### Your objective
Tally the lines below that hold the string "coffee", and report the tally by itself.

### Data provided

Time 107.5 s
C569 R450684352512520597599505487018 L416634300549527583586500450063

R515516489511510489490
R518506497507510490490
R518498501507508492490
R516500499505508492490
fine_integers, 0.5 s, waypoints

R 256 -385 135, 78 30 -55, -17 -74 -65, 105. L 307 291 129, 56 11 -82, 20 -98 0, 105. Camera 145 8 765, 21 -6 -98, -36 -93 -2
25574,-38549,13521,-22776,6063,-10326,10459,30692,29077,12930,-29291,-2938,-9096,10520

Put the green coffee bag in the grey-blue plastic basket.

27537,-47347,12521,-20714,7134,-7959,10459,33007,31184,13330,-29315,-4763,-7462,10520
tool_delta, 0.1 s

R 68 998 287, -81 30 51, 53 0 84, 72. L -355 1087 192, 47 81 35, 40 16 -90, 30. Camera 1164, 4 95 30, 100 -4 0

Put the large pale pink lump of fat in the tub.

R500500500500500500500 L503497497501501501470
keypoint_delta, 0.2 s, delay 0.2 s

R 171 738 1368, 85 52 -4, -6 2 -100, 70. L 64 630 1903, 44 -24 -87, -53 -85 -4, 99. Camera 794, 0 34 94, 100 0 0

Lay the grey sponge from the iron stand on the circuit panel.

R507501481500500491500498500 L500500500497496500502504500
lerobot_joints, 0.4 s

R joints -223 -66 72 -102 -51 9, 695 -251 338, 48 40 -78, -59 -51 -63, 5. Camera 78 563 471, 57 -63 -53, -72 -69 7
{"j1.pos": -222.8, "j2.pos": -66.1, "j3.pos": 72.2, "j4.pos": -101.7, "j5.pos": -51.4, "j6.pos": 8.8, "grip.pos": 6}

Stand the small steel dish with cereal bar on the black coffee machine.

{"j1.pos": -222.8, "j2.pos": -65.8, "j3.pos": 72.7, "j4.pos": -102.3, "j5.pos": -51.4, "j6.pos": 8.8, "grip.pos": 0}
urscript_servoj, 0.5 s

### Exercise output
2